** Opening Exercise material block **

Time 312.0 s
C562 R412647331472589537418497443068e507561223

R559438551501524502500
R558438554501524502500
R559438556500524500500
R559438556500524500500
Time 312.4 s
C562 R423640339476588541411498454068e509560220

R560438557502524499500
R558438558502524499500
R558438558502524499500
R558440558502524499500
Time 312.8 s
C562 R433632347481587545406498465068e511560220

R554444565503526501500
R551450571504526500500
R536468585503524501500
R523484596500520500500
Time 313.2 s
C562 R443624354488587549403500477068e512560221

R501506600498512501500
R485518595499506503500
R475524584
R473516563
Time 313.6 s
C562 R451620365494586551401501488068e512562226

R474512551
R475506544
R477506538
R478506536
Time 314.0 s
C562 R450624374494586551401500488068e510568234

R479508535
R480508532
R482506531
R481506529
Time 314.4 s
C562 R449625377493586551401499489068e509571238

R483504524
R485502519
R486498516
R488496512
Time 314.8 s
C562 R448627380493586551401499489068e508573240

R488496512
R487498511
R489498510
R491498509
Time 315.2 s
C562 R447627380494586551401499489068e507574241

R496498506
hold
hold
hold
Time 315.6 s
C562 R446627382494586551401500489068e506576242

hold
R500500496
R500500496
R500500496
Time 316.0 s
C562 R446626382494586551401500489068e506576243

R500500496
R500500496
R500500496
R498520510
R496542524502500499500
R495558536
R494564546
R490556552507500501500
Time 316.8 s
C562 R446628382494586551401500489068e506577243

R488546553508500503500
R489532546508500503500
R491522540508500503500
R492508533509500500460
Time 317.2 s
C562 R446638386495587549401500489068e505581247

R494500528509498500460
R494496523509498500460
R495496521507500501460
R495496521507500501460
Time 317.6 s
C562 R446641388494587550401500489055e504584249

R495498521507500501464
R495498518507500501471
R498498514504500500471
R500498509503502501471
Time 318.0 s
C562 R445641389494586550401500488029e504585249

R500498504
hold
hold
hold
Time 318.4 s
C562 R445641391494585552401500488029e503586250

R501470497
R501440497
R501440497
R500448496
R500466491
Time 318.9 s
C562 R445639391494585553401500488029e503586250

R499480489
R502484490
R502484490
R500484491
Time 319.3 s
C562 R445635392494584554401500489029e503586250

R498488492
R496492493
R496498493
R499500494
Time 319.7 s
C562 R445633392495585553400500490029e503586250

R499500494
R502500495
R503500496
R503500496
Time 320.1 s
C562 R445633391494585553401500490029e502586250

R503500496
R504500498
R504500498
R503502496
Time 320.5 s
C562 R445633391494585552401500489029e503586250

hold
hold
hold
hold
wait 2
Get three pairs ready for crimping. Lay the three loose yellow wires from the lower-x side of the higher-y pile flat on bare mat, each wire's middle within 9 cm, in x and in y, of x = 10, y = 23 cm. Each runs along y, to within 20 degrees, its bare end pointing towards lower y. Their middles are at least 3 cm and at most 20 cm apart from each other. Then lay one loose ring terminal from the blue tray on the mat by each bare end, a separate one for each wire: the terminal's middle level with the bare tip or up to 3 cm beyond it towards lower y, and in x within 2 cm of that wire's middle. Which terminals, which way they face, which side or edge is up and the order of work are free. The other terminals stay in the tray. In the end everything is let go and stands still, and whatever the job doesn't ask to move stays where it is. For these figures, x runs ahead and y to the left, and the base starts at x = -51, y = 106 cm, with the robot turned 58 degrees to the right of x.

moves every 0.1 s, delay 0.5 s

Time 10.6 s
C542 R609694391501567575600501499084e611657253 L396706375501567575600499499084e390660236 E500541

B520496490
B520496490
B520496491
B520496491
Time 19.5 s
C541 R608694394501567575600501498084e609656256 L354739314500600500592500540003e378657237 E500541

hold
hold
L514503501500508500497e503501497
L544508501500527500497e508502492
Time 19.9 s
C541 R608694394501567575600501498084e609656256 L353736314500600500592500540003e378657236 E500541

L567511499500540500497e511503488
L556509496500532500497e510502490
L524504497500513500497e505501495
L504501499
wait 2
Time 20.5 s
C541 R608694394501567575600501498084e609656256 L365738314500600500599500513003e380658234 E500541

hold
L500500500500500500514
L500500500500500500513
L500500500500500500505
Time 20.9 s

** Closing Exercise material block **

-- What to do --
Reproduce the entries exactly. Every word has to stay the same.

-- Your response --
Time 312.0 s
C562 R412647331472589537418497443068e507561223

R559438551501524502500
R558438554501524502500
R559438556500524500500
R559438556500524500500
Time 312.4 s
C562 R423640339476588541411498454068e509560220

R560438557502524499500
R558438558502524499500
R558438558502524499500
R558440558502524499500
Time 312.8 s
C562 R433632347481587545406498465068e511560220

R554444565503526501500
R551450571504526500500
R536468585503524501500
R523484596500520500500
Time 313.2 s
C562 R443624354488587549403500477068e512560221

R501506600498512501500
R485518595499506503500
R475524584
R473516563
Time 313.6 s
C562 R451620365494586551401501488068e512562226

R474512551
R475506544
R477506538
R478506536
Time 314.0 s
C562 R450624374494586551401500488068e510568234

R479508535
R480508532
R482506531
R481506529
Time 314.4 s
C562 R449625377493586551401499489068e509571238

R483504524
R485502519
R486498516
R488496512
Time 314.8 s
C562 R448627380493586551401499489068e508573240

R488496512
R487498511
R489498510
R491498509
Time 315.2 s
C562 R447627380494586551401499489068e507574241

R496498506
hold
hold
hold
Time 315.6 s
C562 R446627382494586551401500489068e506576242

hold
R500500496
R500500496
R500500496
Time 316.0 s
C562 R446626382494586551401500489068e506576243

R500500496
R500500496
R500500496
R498520510
R496542524502500499500
R495558536
R494564546
R490556552507500501500
Time 316.8 s
C562 R446628382494586551401500489068e506577243

R488546553508500503500
R489532546508500503500
R491522540508500503500
R492508533509500500460
Time 317.2 s
C562 R446638386495587549401500489068e505581247

R494500528509498500460
R494496523509498500460
R495496521507500501460
R495496521507500501460
Time 317.6 s
C562 R446641388494587550401500489055e504584249

R495498521507500501464
R495498518507500501471
R498498514504500500471
R500498509503502501471
Time 318.0 s
C562 R445641389494586550401500488029e504585249

R500498504
hold
hold
hold
Time 318.4 s
C562 R445641391494585552401500488029e503586250

R501470497
R501440497
R501440497
R500448496
R500466491
Time 318.9 s
C562 R445639391494585553401500488029e503586250

R499480489
R502484490
R502484490
R500484491
Time 319.3 s
C562 R445635392494584554401500489029e503586250

R498488492
R496492493
R496498493
R499500494
Time 319.7 s
C562 R445633392495585553400500490029e503586250

R499500494
R502500495
R503500496
R503500496
Time 320.1 s
C562 R445633391494585553401500490029e502586250

R503500496
R504500498
R504500498
R503502496
Time 320.5 s
C562 R445633391494585552401500489029e503586250

hold
hold
hold
hold
wait 2
Get three pairs ready for crimping. Lay the three loose yellow wires from the lower-x side of the higher-y pile flat on bare mat, each wire's middle within 9 cm, in x and in y, of x = 10, y = 23 cm. Each runs along y, to within 20 degrees, its bare end pointing towards lower y. Their middles are at least 3 cm and at most 20 cm apart from each other. Then lay one loose ring terminal from the blue tray on the mat by each bare end, a separate one for each wire: the terminal's middle level with the bare tip or up to 3 cm beyond it towards lower y, and in x within 2 cm of that wire's middle. Which terminals, which way they face, which side or edge is up and the order of work are free. The other terminals stay in the tray. In the end everything is let go and stands still, and whatever the job doesn't ask to move stays where it is. For these figures, x runs ahead and y to the left, and the base starts at x = -51, y = 106 cm, with the robot turned 58 degrees to the right of x.

moves every 0.1 s, delay 0.5 s

Time 10.6 s
C542 R609694391501567575600501499084e611657253 L396706375501567575600499499084e390660236 E500541

B520496490
B520496490
B520496491
B520496491
Time 19.5 s
C541 R608694394501567575600501498084e609656256 L354739314500600500592500540003e378657237 E500541

hold
hold
L514503501500508500497e503501497
L544508501500527500497e508502492
Time 19.9 s
C541 R608694394501567575600501498084e609656256 L353736314500600500592500540003e378657236 E500541

L567511499500540500497e511503488
L556509496500532500497e510502490
L524504497500513500497e505501495
L504501499
wait 2
Time 20.5 s
C541 R608694394501567575600501498084e609656256 L365738314500600500599500513003e380658234 E500541

hold
L500500500500500500514
L500500500500500500513
L500500500500500500505
Time 20.9 s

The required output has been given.